Korean Journal of Hospice and Palliative Care.2013;16(4):253-263. doi:10.14475/kjhpc.2013.16.4.253

PURPOSE: This study was conducted to analyze the association between spirituality and stress of mental health social workers, which could be used in development of a program to help them manage stress and offer spiritual support. METHODS: Participants were 154 mental health social workers in Korea. Data were collected from November 1 through November 30, 2011. The study employed the Korean version of the Spirituality Scale and Psychosocial Well-being Index-Short Form (PWI-SF).
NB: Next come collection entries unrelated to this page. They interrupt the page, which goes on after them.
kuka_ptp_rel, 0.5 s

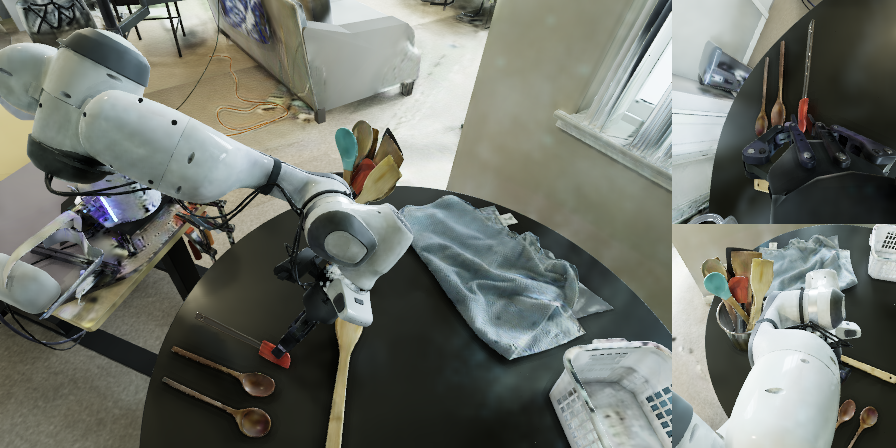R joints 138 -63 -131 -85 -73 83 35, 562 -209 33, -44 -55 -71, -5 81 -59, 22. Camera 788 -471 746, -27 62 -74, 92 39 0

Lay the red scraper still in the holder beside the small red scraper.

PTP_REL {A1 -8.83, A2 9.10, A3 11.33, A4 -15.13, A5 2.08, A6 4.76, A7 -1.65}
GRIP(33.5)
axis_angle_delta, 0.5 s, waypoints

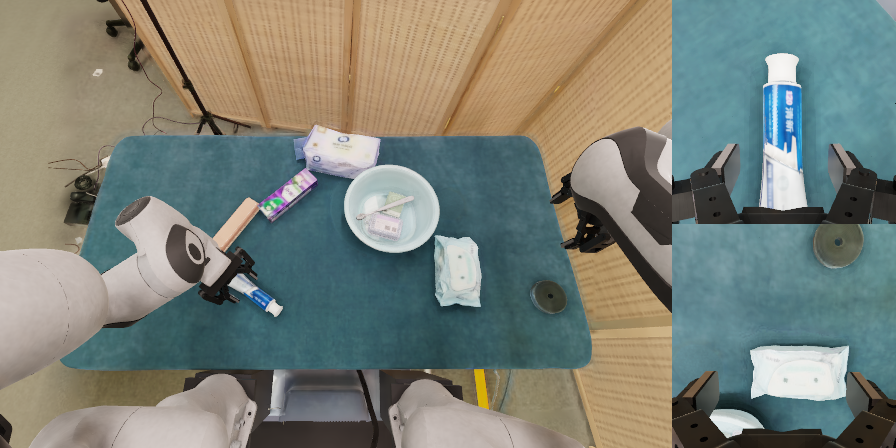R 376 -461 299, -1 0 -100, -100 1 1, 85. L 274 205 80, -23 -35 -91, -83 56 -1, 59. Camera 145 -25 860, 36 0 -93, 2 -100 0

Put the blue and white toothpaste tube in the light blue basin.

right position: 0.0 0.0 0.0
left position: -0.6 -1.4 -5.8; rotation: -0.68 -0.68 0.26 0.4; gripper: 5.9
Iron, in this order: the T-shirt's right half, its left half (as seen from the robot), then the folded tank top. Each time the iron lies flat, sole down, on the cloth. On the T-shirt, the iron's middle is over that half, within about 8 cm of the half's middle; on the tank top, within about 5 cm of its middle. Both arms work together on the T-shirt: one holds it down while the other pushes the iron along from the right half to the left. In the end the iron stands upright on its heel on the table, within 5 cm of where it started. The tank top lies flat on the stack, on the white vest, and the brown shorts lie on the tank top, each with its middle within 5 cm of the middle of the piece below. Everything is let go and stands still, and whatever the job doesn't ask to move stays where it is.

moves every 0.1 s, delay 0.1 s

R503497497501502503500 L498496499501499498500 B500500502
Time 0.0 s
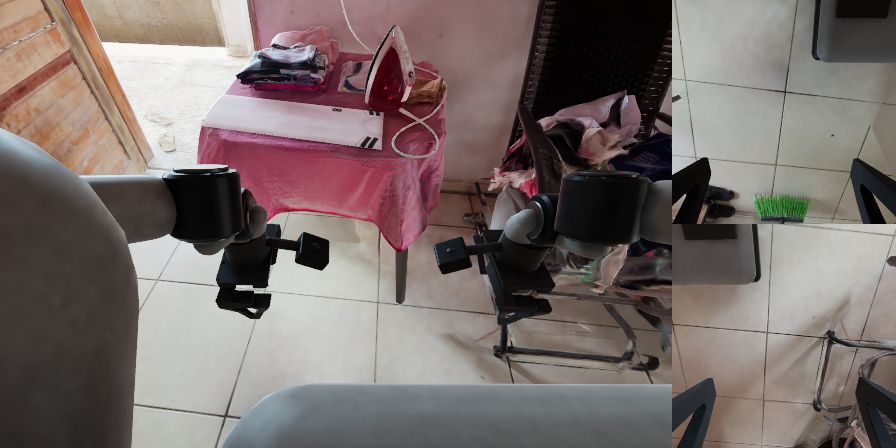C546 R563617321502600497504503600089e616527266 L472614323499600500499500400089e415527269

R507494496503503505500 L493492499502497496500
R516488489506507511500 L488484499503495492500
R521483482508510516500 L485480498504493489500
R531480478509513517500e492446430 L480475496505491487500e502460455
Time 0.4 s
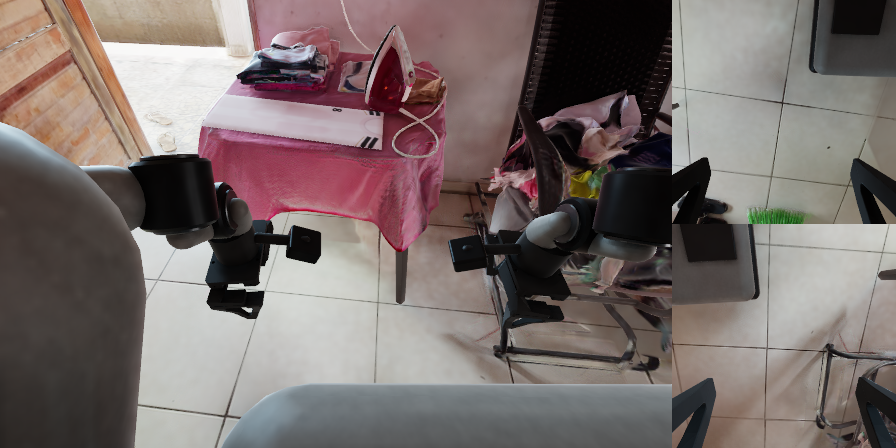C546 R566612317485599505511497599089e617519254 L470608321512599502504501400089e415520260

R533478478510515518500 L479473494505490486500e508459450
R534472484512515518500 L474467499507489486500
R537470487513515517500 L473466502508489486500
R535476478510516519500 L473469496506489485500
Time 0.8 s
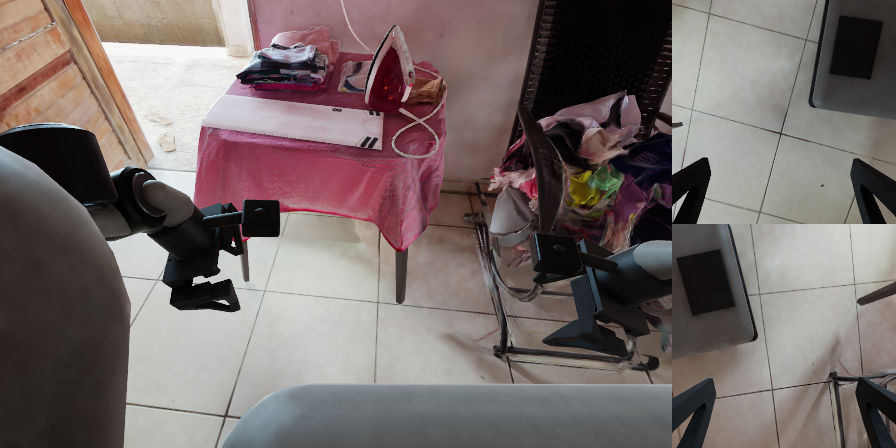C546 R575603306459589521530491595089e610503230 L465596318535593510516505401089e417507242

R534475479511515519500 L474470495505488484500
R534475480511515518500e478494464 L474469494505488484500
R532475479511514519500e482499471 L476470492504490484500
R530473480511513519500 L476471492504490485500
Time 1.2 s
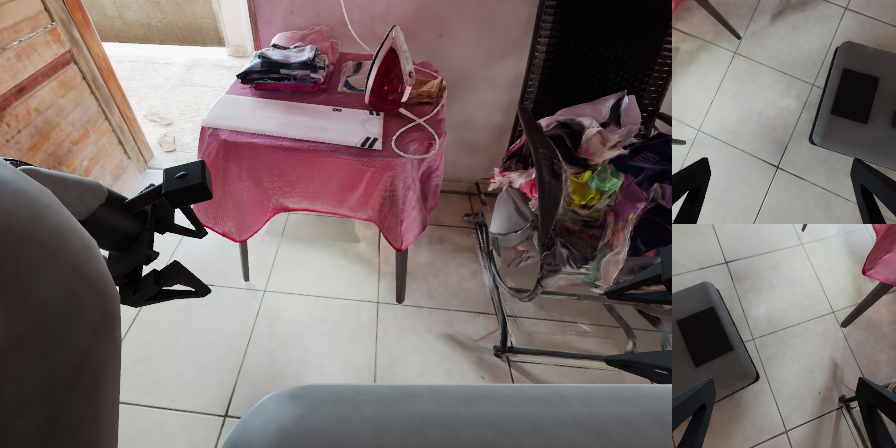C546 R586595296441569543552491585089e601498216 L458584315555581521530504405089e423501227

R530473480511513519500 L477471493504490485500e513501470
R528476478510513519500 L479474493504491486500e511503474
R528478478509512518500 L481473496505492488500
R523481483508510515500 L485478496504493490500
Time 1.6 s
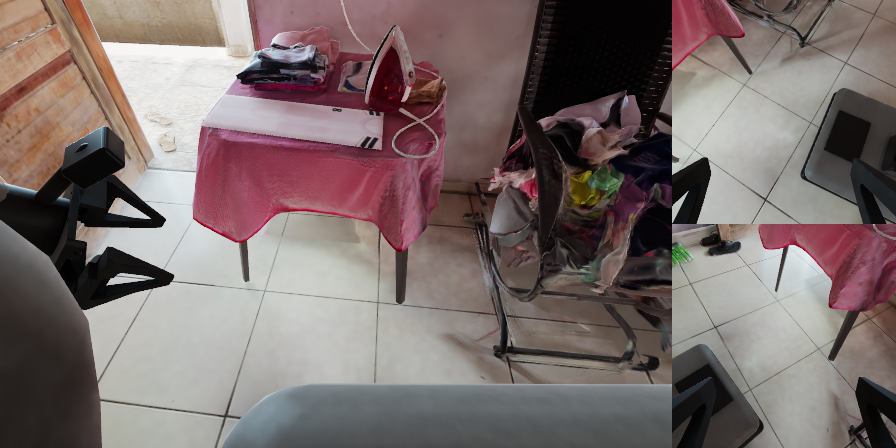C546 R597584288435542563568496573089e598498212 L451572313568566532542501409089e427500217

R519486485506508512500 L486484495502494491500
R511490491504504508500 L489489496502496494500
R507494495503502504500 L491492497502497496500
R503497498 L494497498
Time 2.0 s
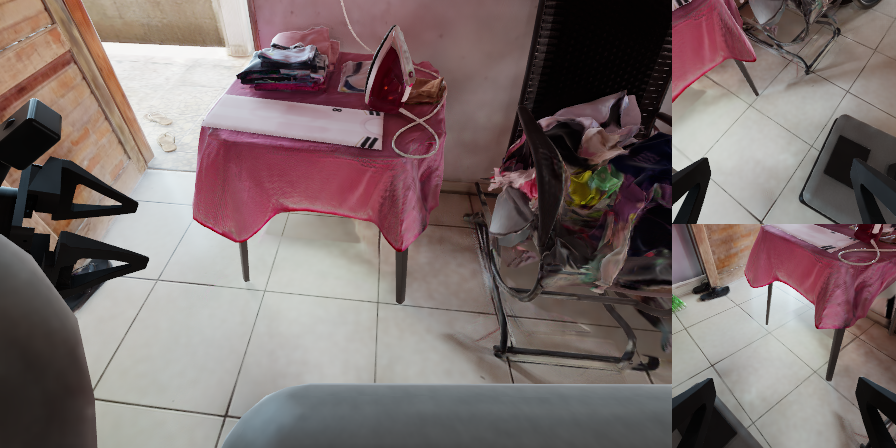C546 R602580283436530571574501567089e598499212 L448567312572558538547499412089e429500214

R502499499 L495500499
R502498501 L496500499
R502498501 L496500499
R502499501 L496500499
Data were analyzed using SPSS/Windows 17.0. RESULTS: The mean score for the Spirituality Scale was 3.63 and for PWI-SF 18.78. Spirituality scores showed a significant difference among participants by age, education, religion and marital status. Psychosocial stress scores also significantly differed by marital status. Spirituality scores were negatively correlated with psychosocial stress scores (r=-0.548, P<0.001). CONCLUSION: In this study, a significant negative association was found between spirituality and stress in mental health social workers in Korea. A follow-up study with a larger sample of participants is needed to confirm these findings.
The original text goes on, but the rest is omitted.